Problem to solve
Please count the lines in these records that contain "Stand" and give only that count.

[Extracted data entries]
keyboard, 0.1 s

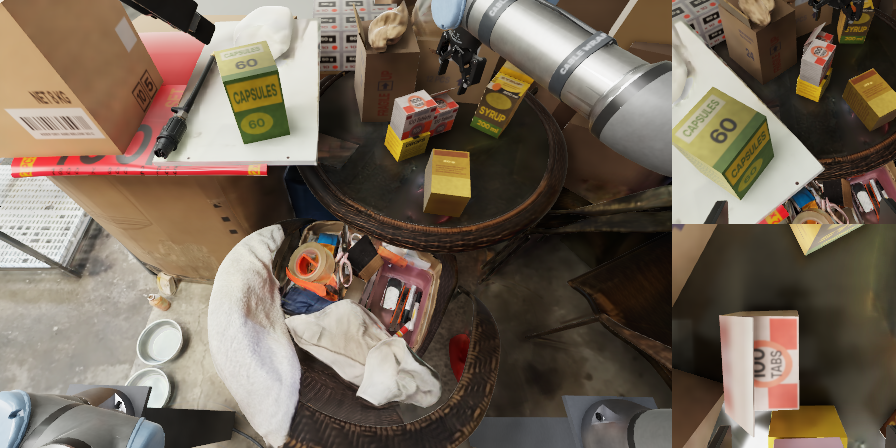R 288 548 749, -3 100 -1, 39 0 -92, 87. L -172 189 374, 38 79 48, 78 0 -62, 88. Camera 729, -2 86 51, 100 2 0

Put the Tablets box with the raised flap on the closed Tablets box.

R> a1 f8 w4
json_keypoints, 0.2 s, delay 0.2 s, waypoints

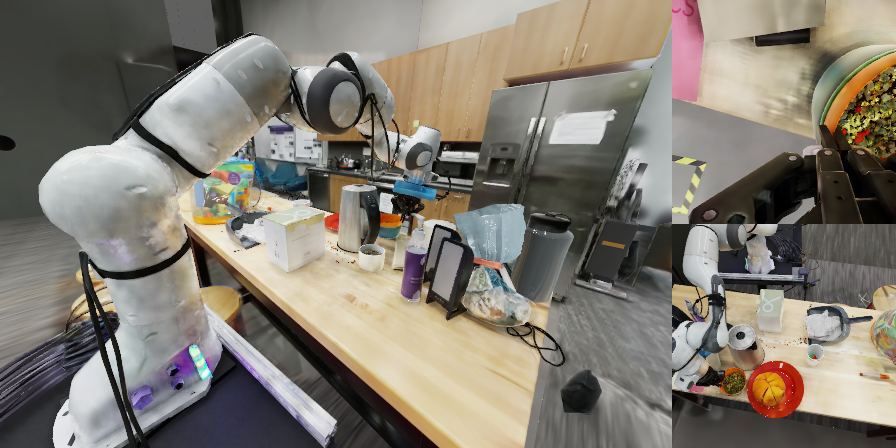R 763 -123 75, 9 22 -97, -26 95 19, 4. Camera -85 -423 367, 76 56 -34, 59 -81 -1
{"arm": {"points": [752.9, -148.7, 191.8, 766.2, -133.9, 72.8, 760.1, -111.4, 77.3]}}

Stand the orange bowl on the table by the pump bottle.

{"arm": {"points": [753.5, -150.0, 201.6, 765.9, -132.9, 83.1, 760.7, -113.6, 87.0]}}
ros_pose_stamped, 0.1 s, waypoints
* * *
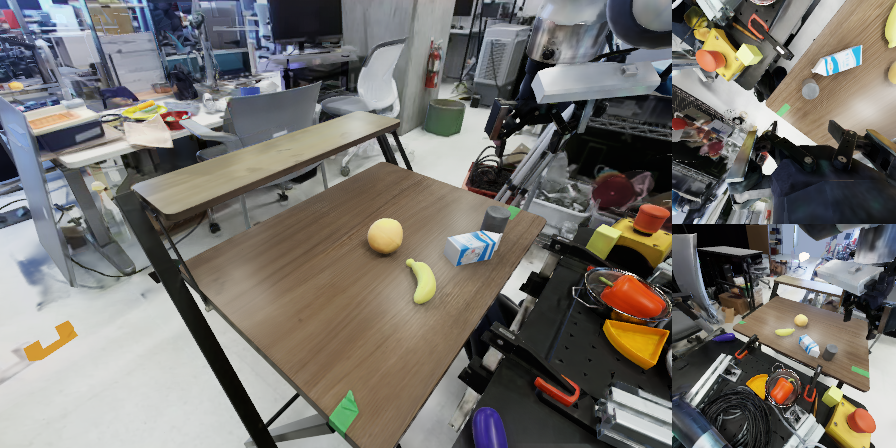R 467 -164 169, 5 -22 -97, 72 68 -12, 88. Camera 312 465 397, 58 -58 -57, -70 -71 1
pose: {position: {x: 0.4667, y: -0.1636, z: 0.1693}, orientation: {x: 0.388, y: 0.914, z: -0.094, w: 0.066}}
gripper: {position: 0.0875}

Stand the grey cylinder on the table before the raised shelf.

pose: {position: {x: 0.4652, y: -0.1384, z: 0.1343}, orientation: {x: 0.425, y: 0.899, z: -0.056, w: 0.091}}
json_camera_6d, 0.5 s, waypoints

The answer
2